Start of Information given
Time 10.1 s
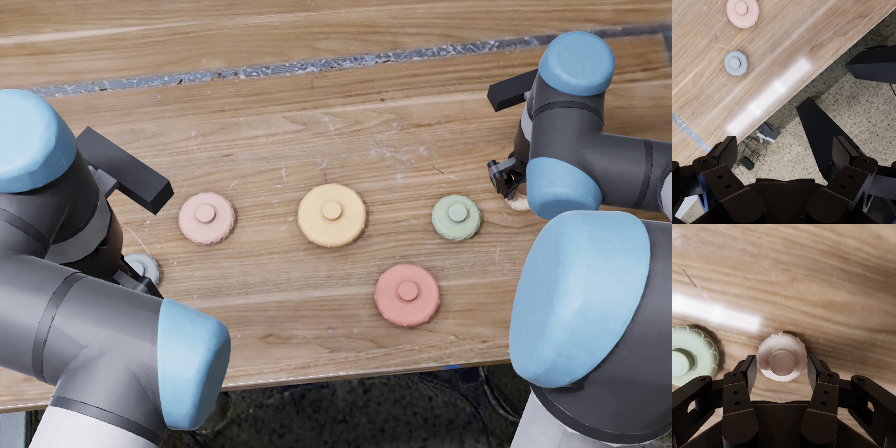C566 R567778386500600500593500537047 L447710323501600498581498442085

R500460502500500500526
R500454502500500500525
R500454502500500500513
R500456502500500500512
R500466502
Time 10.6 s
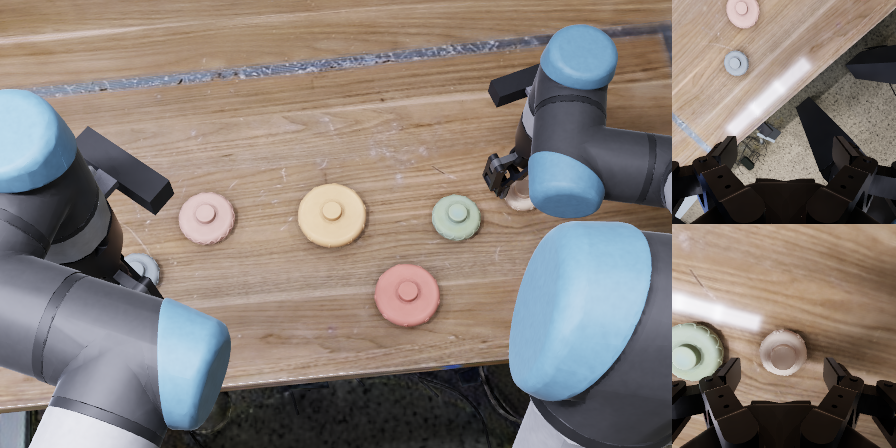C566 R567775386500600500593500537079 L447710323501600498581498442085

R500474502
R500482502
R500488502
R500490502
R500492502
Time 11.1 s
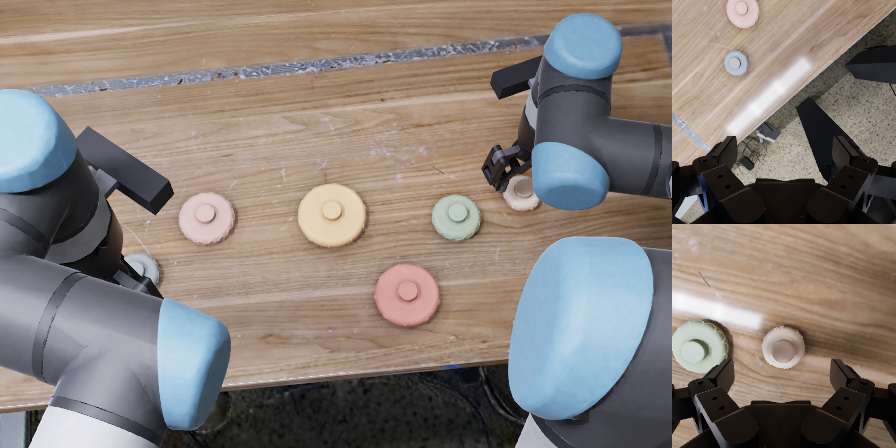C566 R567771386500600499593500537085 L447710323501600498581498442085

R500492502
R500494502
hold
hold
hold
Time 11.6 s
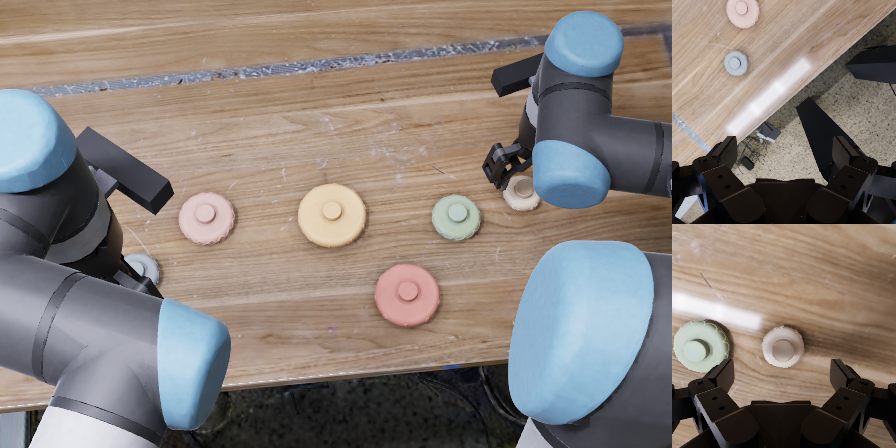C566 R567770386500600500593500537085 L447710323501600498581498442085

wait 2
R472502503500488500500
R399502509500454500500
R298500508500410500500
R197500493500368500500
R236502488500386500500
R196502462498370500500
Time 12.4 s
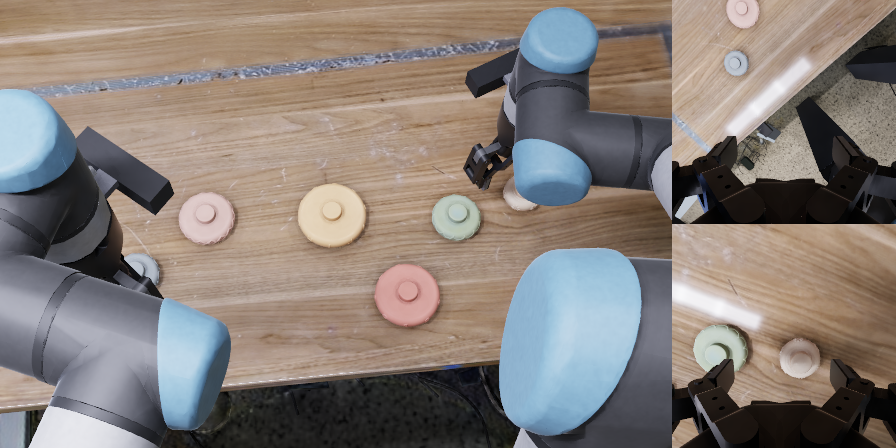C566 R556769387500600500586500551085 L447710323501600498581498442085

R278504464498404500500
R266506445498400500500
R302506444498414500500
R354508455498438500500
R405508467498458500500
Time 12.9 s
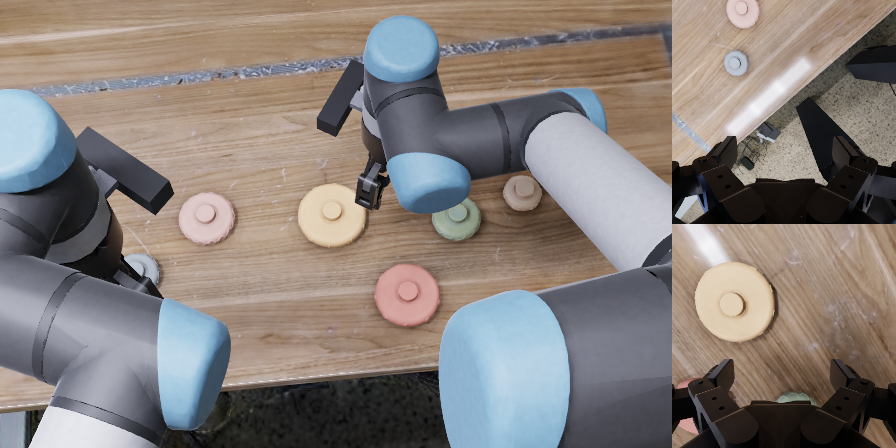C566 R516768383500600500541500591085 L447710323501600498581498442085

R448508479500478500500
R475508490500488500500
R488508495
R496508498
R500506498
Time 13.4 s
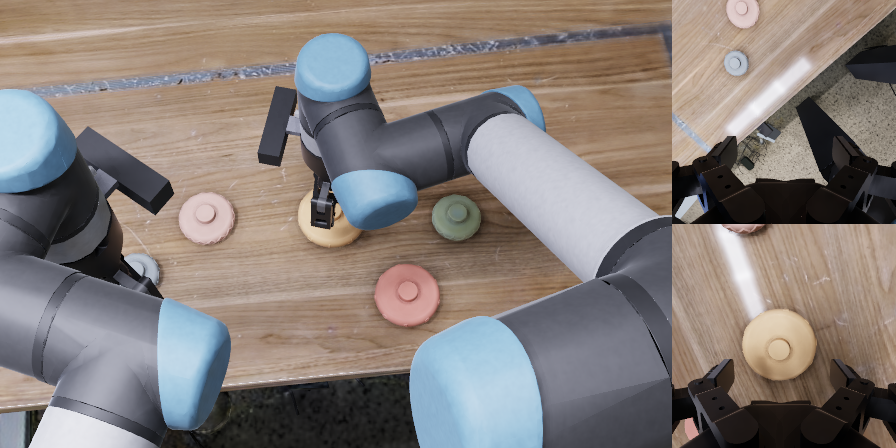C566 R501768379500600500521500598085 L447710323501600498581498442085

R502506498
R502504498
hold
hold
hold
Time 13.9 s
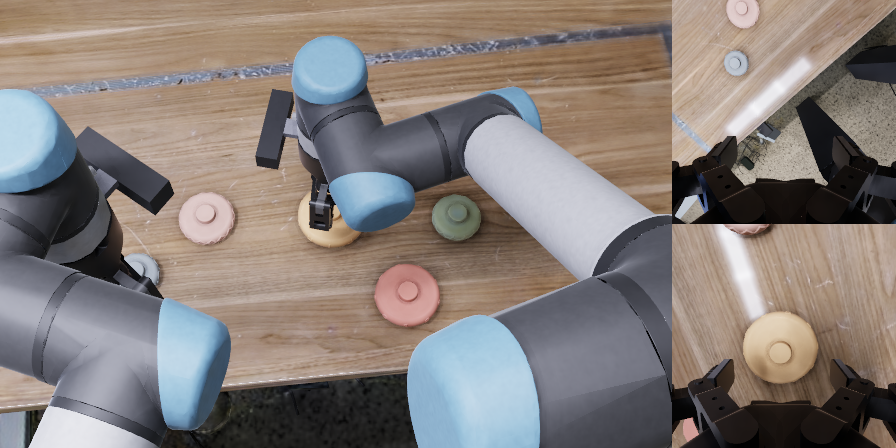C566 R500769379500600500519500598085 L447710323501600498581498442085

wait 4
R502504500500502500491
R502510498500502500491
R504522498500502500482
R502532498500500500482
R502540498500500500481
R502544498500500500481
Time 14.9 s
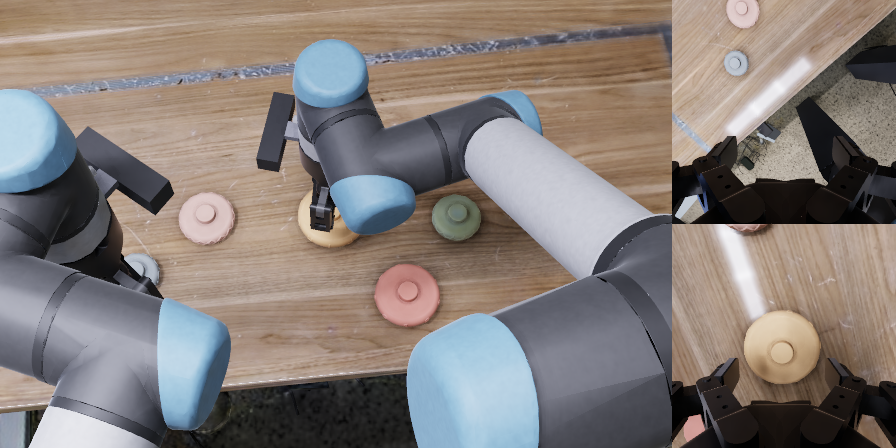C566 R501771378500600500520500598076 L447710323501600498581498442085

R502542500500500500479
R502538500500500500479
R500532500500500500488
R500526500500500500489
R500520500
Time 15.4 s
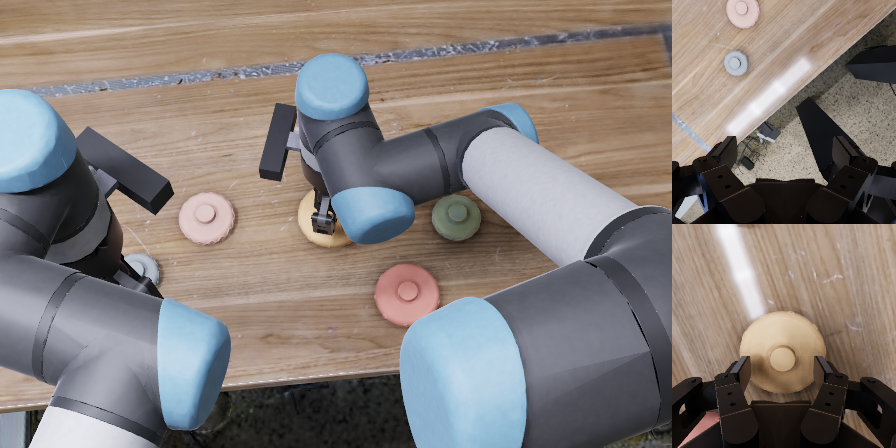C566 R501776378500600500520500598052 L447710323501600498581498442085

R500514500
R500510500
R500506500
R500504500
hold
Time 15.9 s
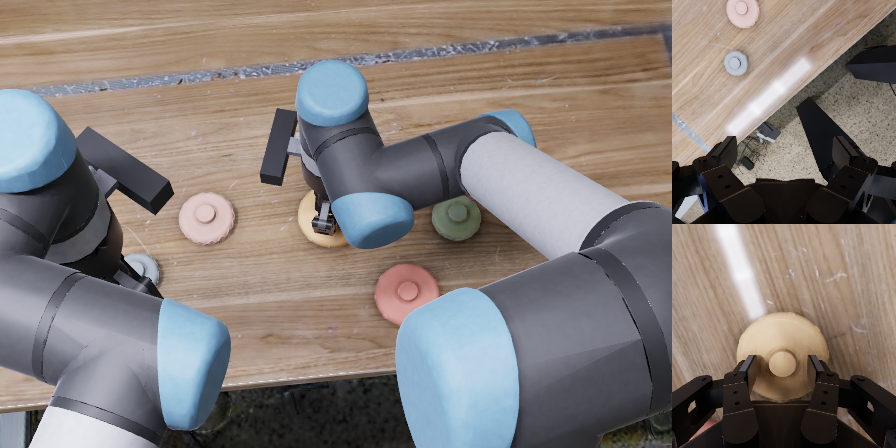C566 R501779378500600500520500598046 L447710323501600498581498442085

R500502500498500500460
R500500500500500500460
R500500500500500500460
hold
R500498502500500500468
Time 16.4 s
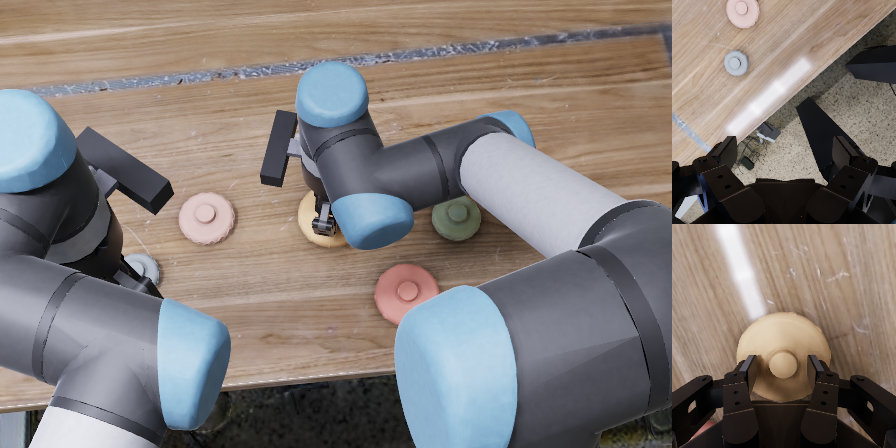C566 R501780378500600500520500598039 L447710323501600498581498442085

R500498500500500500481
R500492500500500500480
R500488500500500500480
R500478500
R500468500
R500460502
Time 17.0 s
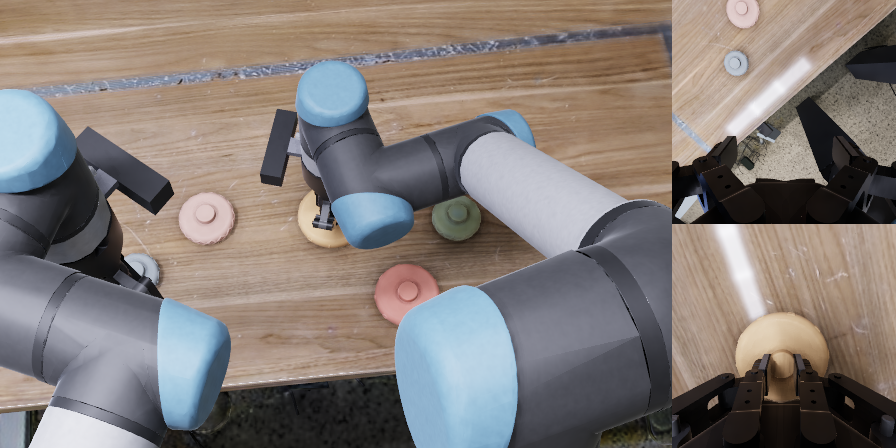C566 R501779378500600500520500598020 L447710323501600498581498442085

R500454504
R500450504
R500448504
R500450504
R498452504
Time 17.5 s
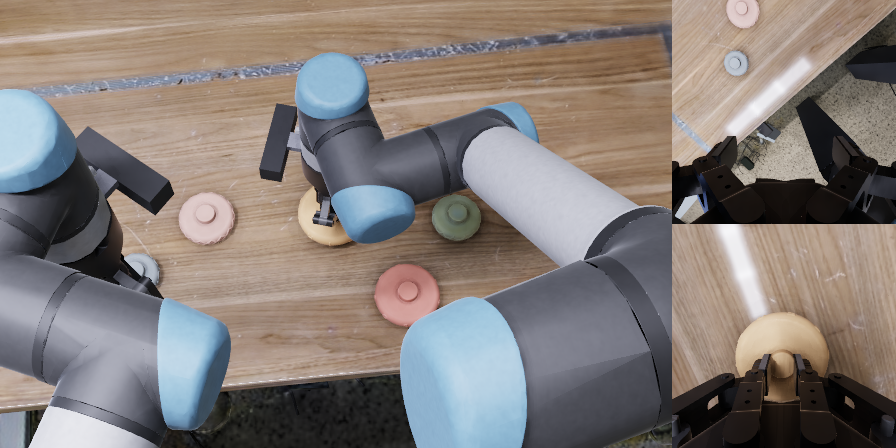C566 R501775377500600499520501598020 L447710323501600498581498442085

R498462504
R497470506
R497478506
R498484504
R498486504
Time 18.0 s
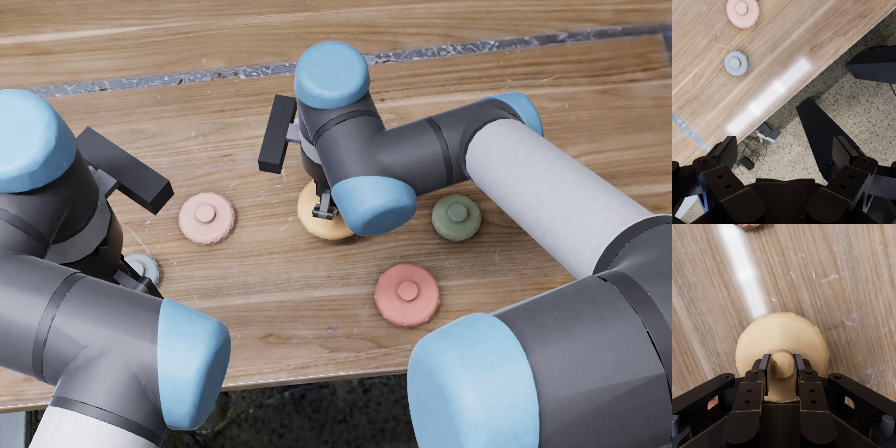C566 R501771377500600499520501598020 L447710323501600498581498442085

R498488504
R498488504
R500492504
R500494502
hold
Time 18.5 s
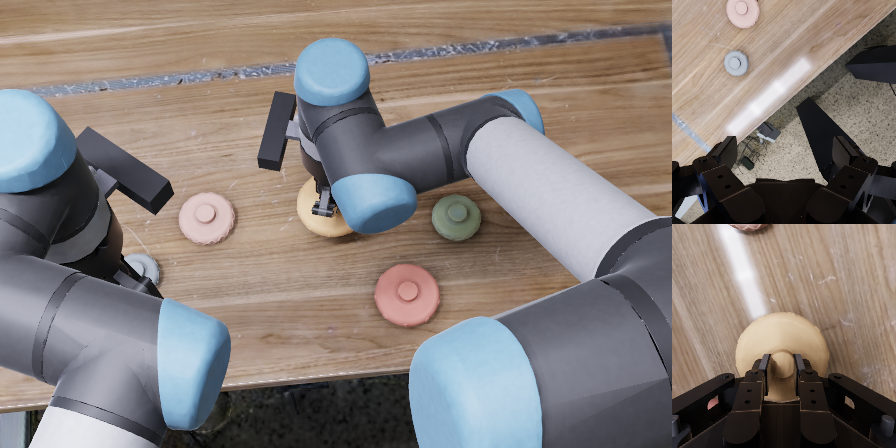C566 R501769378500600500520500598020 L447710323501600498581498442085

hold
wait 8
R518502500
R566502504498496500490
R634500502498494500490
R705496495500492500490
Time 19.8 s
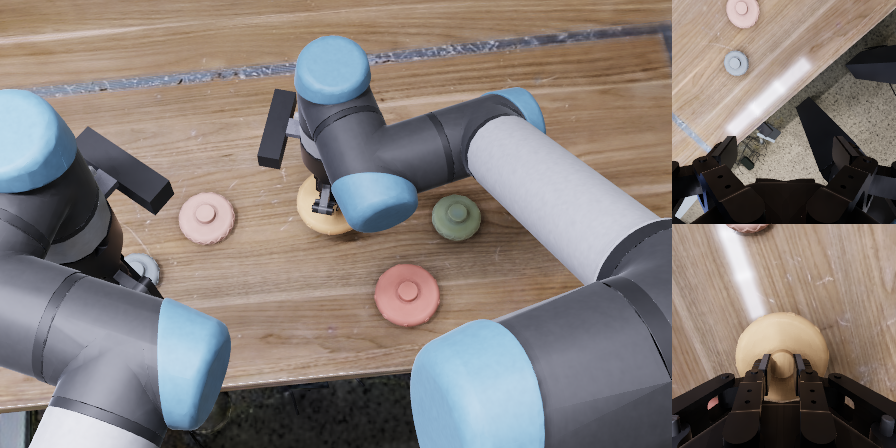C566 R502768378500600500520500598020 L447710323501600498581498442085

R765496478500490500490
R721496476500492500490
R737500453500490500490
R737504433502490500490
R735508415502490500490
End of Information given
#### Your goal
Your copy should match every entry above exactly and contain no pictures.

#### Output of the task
Time 10.1 s
C566 R567778386500600500593500537047 L447710323501600498581498442085

R500460502500500500526
R500454502500500500525
R500454502500500500513
R500456502500500500512
R500466502
Time 10.6 s
C566 R567775386500600500593500537079 L447710323501600498581498442085

R500474502
R500482502
R500488502
R500490502
R500492502
Time 11.1 s
C566 R567771386500600499593500537085 L447710323501600498581498442085

R500492502
R500494502
hold
hold
hold
Time 11.6 s
C566 R567770386500600500593500537085 L447710323501600498581498442085

wait 2
R472502503500488500500
R399502509500454500500
R298500508500410500500
R197500493500368500500
R236502488500386500500
R196502462498370500500
Time 12.4 s
C566 R556769387500600500586500551085 L447710323501600498581498442085

R278504464498404500500
R266506445498400500500
R302506444498414500500
R354508455498438500500
R405508467498458500500
Time 12.9 s
C566 R516768383500600500541500591085 L447710323501600498581498442085

R448508479500478500500
R475508490500488500500
R488508495
R496508498
R500506498
Time 13.4 s
C566 R501768379500600500521500598085 L447710323501600498581498442085

R502506498
R502504498
hold
hold
hold
Time 13.9 s
C566 R500769379500600500519500598085 L447710323501600498581498442085

wait 4
R502504500500502500491
R502510498500502500491
R504522498500502500482
R502532498500500500482
R502540498500500500481
R502544498500500500481
Time 14.9 s
C566 R501771378500600500520500598076 L447710323501600498581498442085

R502542500500500500479
R502538500500500500479
R500532500500500500488
R500526500500500500489
R500520500
Time 15.4 s
C566 R501776378500600500520500598052 L447710323501600498581498442085

R500514500
R500510500
R500506500
R500504500
hold
Time 15.9 s
C566 R501779378500600500520500598046 L447710323501600498581498442085

R500502500498500500460
R500500500500500500460
R500500500500500500460
hold
R500498502500500500468
Time 16.4 s
C566 R501780378500600500520500598039 L447710323501600498581498442085

R500498500500500500481
R500492500500500500480
R500488500500500500480
R500478500
R500468500
R500460502
Time 17.0 s
C566 R501779378500600500520500598020 L447710323501600498581498442085

R500454504
R500450504
R500448504
R500450504
R498452504
Time 17.5 s
C566 R501775377500600499520501598020 L447710323501600498581498442085

R498462504
R497470506
R497478506
R498484504
R498486504
Time 18.0 s
C566 R501771377500600499520501598020 L447710323501600498581498442085

R498488504
R498488504
R500492504
R500494502
hold
Time 18.5 s
C566 R501769378500600500520500598020 L447710323501600498581498442085

hold
wait 8
R518502500
R566502504498496500490
R634500502498494500490
R705496495500492500490
Time 19.8 s
C566 R502768378500600500520500598020 L447710323501600498581498442085

R765496478500490500490
R721496476500492500490
R737500453500490500490
R737504433502490500490
R735508415502490500490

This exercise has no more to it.